SAN FRANCISCO (CN) – Requiring students to miss regular curriculum to learn English amounts to segregation, an attorney told the 9th Circuit on Monday.
The long-running legal battle began in 1992, in the border town of Nogales, Ariz., but has changed shape over the years.
Miriam Flores sued the state on behalf of her daughter, also named Miriam, claiming the Arizona Department of Education was not providing students in the Nogales Unified School District with adequate English language instruction.
After U.S. District Judge Raner Collins ordered the state in 2000 to end its “arbitrary and capricious spending” on statewide English-language-learner programs, civil-rights lawyers with the Arizona Center for Law in the Public Interest spent the next eight years trying to get the state to comply with the court’s order for more funding.
When the case made its way to the U.S. Supreme Court, a five-justice majority ruled in 2009 that the state had no obligation under the Equal Educational Opportunities Act to fund English-language-learner programs.
On remand, Collins considered whether Nogales violated the rights of English learners by forcing separating them from their peers for four hours a day during which time they undergo intensive language study.
Collins found last year 2013 that the separate instruction model did not violate students’ civil rights, but the Arizona Center claimed on appeal that the “segregation” of English language learners for more than a year violates the EEOA’s requirement that students have equal participation in the school curriculum.

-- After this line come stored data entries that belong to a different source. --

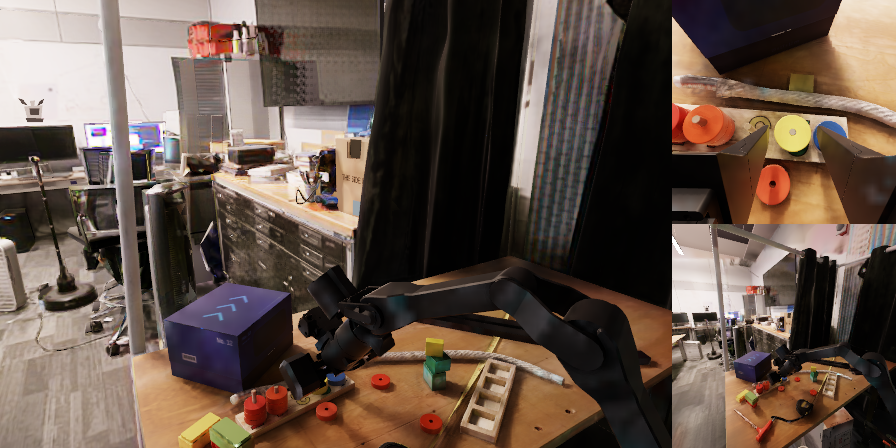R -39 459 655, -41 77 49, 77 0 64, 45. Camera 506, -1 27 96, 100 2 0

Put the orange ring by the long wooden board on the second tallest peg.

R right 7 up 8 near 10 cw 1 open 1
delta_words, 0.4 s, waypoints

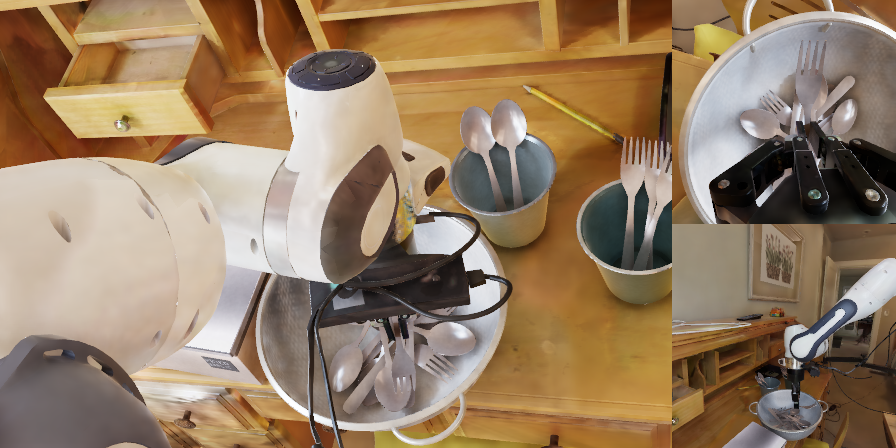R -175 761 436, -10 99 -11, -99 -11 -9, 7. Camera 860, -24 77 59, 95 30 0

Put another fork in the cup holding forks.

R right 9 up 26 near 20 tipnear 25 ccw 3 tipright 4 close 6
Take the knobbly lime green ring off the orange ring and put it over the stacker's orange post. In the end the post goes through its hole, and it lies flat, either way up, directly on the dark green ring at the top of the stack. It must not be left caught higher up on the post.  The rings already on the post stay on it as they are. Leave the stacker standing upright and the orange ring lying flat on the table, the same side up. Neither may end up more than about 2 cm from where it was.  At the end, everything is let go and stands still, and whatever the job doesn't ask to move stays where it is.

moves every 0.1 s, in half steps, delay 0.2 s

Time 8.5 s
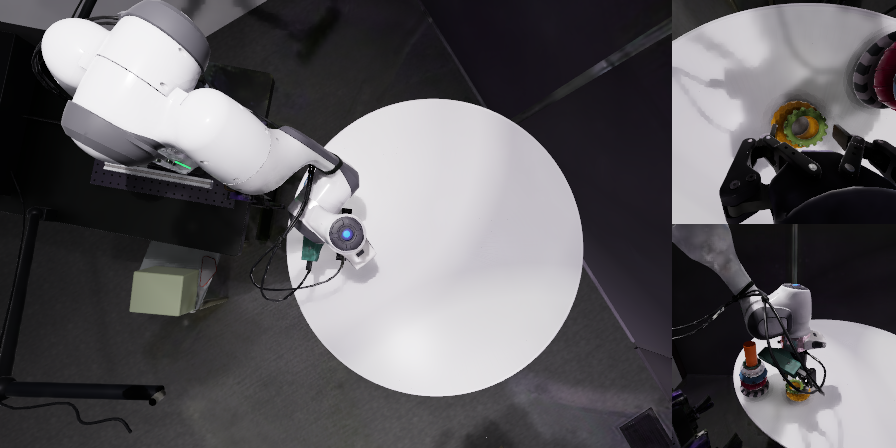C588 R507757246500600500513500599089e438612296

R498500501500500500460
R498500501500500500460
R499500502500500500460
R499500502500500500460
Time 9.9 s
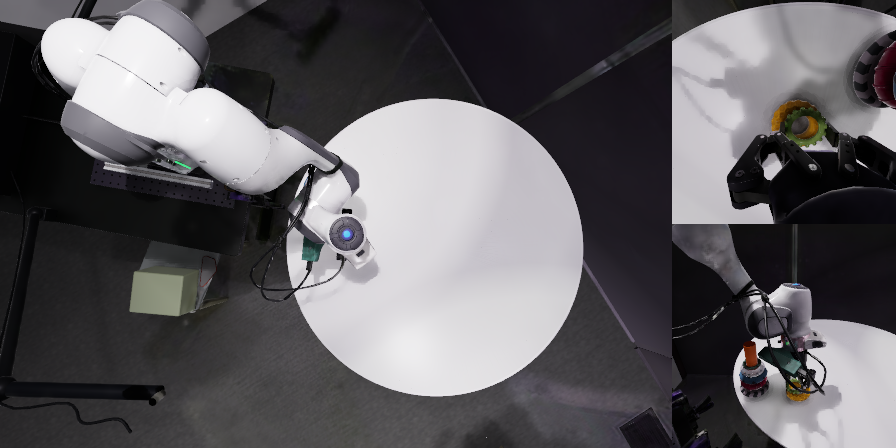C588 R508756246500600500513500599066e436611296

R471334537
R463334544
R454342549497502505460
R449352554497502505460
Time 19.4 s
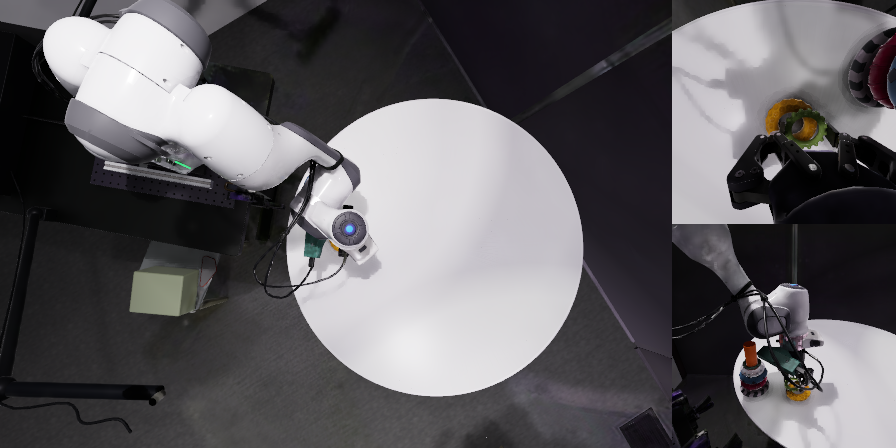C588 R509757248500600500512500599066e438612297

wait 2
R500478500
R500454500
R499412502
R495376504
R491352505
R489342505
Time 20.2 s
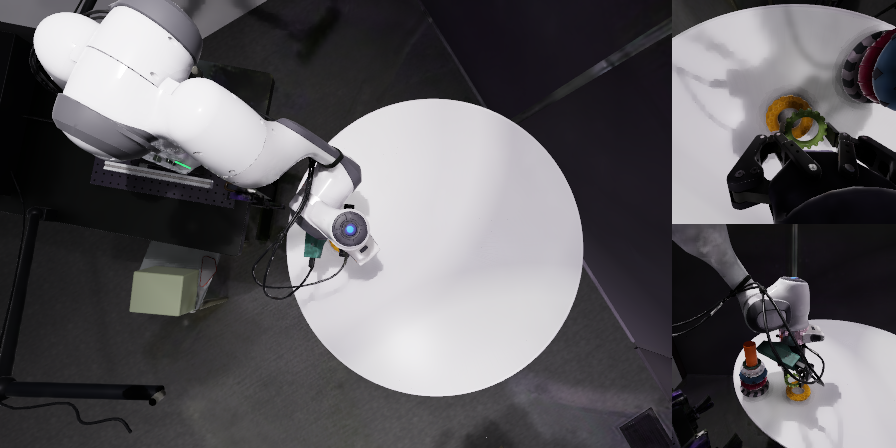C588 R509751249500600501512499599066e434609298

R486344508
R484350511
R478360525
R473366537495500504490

Tim Hogan, the civil-rights lawyer who has handled the case for 23 years, told the three-judge panel Monday that separating students causes them to miss out on the regular curriculum and fall behind.
“Four hours of English language development every single day, that program denies students equal access to the academic curriculum and it unnecessarily segregates English-language learners after the first year,” Hogan said.
The panel questioned Hogan extensively on how the Nogales school district continues to violate the law.
“If you have a child in an AP course, that child is segregated from the rest of the class, or vice versa, because of aptitude that they have or don’t have,” Judge Milan Smith noted, abbreviating advanced placement. “What is the difference between if you have child gifted in math in AP calculus, and I have a child that doesn’t have that facility? Why under your theory would not that child in AP be considered segregated or discriminated against, or vice versa?”
Hogan replied that “segregation on the basis of language is not equal participation.”
Smith continued this line of questioning.
“Doesn’t everybody say we want to mainstream these folks as quickly as we can?” He asked. “And, after the first year a lot people go right in, and they don’t have any further segregation by your standard. But those who are having trouble are given extra time and are worked with, so they can get within the mainstream as soon as possible. I get your point that they are missing the core curriculum, but doesn’t there have to be some flexibility? If you have a child that can’t communicate in the language for say, the math or science courses being taught, how is that helpful to them as opposed to what they’re doing now. So how do they do it?”
Hogan was quick to refute that schools should conduct science and math in Spanish.
“Not at all, Your Honor, not at all,” he said, but did not directly answer the rest of Smith’s question.
At one point suggested Hogan that the school district should “mix English-language learners with non-English-language learners.”
Smith later asked David Cantelme, an attorney for the Arizona legislators named as defendants, how much deference the court should owes the state to “get this right.”
The four-hour daily program was one solution that a state-commissioned task force came up with to remedy the problems in the English-language-learner program, based on the initial orders from Judge Collins.
Cantelme replied essentially that the courts should get out of the state’s way.
Judge Clifford Wallace asked how long students would be required to stay in an English-learner program. “Suppose a person has culturally or for their own ability, an inability to learn English, and you keep them in the program for the entire high school,” Wallace said. “Is that correct?”
“After two years, if they’re not making ordinary progress, that means there’s something else affecting that child’s learning,” Cantelme replied. “After two years if they’re not improving, those schools are supposed to address it. They’re always looking at the individual needs of those kids.”
Cantelme argued that Collins’ 2013 ruling should be affirmed, effectively putting the case to bed. “He clearly found that Nogales had an effective ELD [English-language-development] program. And that’s really the end of the case.”